The poor bastard must have damned near died of shock when he found he'd hit a child, a fifteen-year-old girl… must have fetched his food up at the very least. Not Guilty, of course. Not Guilty of murder. But the stain was there, and the judge's sarcasm. Cutting words that read no less viciously on paper than they would have sounded in the Belfast Crown Court. And nobody had wanted to know Johnny Donoghue afterwards. No celebration party back at Lisburn. Just a chilly goodbye and an escort to the RAF wing at Aldergrove Airport. Now he was back home with his mother. Now he was teaching German at night classes at the Technical College. And Smithson had said that Donoghue wouldn't be easy. Who'd blame him for that?

They walked into Cherry Road.

'Number 14,' said Smithson.

In the bathroom at the back of the house, standing at the basin in pyjama trousers, his face wet with shaving cream, Johnny Donoghue heard the beat of the knocker on the front door. Not Mrs Davies from next door because she'd know that his mother was at the shops, and she never came before eleven to share a pot of tea. Not the milk bill, not the paper bill because they came with the delivery. Who would come that early to Cherry Road? Not the meter reader, not on a Saturday morning. He cursed and scraped on with the plastic handled razor. Another knock.

His mother always left the front sitting room window ajar, so they'd know there was someone in the house.

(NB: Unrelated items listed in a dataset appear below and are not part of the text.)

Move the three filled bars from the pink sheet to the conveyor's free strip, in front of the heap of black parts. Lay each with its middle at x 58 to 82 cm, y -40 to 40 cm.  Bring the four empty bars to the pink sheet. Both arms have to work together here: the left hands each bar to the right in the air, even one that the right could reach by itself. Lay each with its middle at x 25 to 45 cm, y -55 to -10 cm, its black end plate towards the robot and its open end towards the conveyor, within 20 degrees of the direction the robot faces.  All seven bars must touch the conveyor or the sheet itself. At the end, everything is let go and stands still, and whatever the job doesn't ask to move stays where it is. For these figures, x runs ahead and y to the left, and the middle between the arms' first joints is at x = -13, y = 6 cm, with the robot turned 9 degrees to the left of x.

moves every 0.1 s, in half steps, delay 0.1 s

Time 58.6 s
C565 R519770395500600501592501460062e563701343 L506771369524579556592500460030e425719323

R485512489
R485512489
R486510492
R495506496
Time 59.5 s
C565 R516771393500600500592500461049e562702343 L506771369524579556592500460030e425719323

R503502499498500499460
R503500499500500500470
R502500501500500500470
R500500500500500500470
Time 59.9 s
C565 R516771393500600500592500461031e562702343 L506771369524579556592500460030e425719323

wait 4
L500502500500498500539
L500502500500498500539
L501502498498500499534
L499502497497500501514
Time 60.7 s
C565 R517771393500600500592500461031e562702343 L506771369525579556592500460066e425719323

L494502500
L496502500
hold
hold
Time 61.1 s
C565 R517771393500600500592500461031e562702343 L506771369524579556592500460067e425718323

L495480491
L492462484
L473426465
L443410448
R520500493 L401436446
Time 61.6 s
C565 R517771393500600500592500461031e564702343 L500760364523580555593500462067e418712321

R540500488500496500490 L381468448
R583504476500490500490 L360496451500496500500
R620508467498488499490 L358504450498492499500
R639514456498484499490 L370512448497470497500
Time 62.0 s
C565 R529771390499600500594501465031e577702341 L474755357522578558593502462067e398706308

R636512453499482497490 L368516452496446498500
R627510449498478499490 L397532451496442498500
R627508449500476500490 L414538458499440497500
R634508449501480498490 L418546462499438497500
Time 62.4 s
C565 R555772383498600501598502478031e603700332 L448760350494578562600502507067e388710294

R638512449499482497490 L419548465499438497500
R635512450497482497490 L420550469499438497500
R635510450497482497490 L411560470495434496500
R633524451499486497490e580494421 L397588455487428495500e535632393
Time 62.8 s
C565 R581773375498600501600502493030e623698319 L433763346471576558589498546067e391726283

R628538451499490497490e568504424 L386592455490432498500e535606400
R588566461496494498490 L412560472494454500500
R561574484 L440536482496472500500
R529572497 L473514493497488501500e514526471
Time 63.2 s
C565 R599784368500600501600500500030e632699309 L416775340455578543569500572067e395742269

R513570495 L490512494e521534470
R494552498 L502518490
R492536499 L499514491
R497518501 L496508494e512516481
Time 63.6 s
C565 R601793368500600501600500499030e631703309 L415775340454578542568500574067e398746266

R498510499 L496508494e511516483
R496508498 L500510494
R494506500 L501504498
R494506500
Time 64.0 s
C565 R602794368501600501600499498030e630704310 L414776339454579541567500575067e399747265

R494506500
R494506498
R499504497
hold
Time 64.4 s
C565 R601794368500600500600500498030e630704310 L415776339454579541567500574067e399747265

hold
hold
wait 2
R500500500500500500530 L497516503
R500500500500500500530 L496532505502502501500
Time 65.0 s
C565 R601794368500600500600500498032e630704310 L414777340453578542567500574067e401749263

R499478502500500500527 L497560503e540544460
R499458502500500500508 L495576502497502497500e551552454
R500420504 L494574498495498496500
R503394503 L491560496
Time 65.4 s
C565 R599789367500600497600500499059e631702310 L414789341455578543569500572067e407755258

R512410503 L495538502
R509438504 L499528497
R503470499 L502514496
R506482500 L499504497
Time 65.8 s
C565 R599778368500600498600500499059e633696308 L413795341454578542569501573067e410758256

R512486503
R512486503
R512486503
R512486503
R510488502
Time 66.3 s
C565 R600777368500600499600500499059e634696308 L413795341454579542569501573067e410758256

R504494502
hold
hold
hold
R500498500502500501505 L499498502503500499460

And he'd left the curtains drawn.

He sluiced the soap off his face. A fine sight he'd look, dark hair and therefore a dark beard and half of it scratched off and the other cheek set with bristles and alive. He pulled his dressing gown off the hook on the back of the door, slipped it on and tied the belt.

'Coming,'Johnny shouted.

There was an answering note. A high, clean call of thanks. No hurry.

A voice of the middle class, of the south. Johnny paused a moment on the stair in indecision, and then opened the front door. The morning light struck him and he blinked. The two men were in shadow, their features indistinct.